Key risk factors for PTE include the severity of the TBI, age (with higher susceptibility in younger and older individuals), the type of injury (with penetrating head injuries posing a higher risk), genetic predisposition and the occurrence of early post-traumatic seizures.2
What are the current treatments for PTE?
The primary treatment for PTE involves the use of anti-epileptic drugs (AEDs) such as phenytoin, carbamazepine, valproate and levetiracetam. Despite these treatments, a significant proportion of patients continue to experience chronic seizures.1
What future treatments are being explored for PTE?

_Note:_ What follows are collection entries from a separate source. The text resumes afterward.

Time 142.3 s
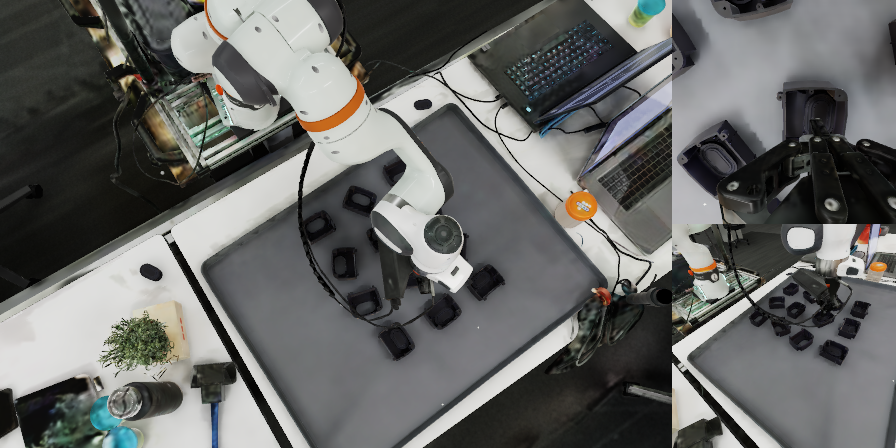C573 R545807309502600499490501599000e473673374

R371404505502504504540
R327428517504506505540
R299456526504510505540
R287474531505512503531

Future research is focused on targeting the underlying mechanisms of epileptogenesis, such as neuroinflammation, oxidative stress and tau pathology. Novel therapeutic approaches include the use of anti-inflammatory agents, antioxidants and epigenetic modulators.2
References
- Ding K, Gupta PK, Diaz-Arrastia R. Epilepsy after Traumatic Brain Injury. In: Laskowitz D, Grant G, editors. Translational Research in Traumatic Brain Injury [Internet]. Boca Raton (FL): CRC Press/Taylor and Francis Group; 2016 [cited 2024 Aug 10]. Available from: http://www.ncbi.nlm.nih.gov/books/NBK326716/.
- Fordington S, Manford M. A review of seizures and epilepsy following traumatic brain injury. J Neurol [Internet]. 2020 [cited 2024 Aug 10]; 267(10):3105–11. Available from: https://www.ncbi.nlm.nih.gov/pmc/articles/PMC7501105/.
- Diaz-Arrastia R, Gong Y, Fair S, Scott KD, Garcia MC, Carlile MC, et al. Increased Risk of Late Posttraumatic Seizures Associated With Inheritance of APOE ϵ4 Allele. Archives of Neurology [Internet]. 2003 [cited 2024 Aug 10]; 60(6):818–22. Available from: https://doi.org/10.1001/archneur.60.6.818.
- Lucke-Wold BP, Nguyen L, Turner RC, Logsdon AF, Chen Y-W, Smith KE, et al. Traumatic brain injury and epilepsy: Underlying mechanisms leading to seizure. Seizure [Internet]. 2015 [cited 2024 Aug 10]; 33:13–23. Available from: https://linkinghub.elsevier.com/retrieve/pii/S1059131115002332.
- Annegers JF, Hauser WA, Coan SP, Rocca WA. A population-based study of seizures after traumatic brain injuries. N Engl J Med. 1998; 338(1):20–4.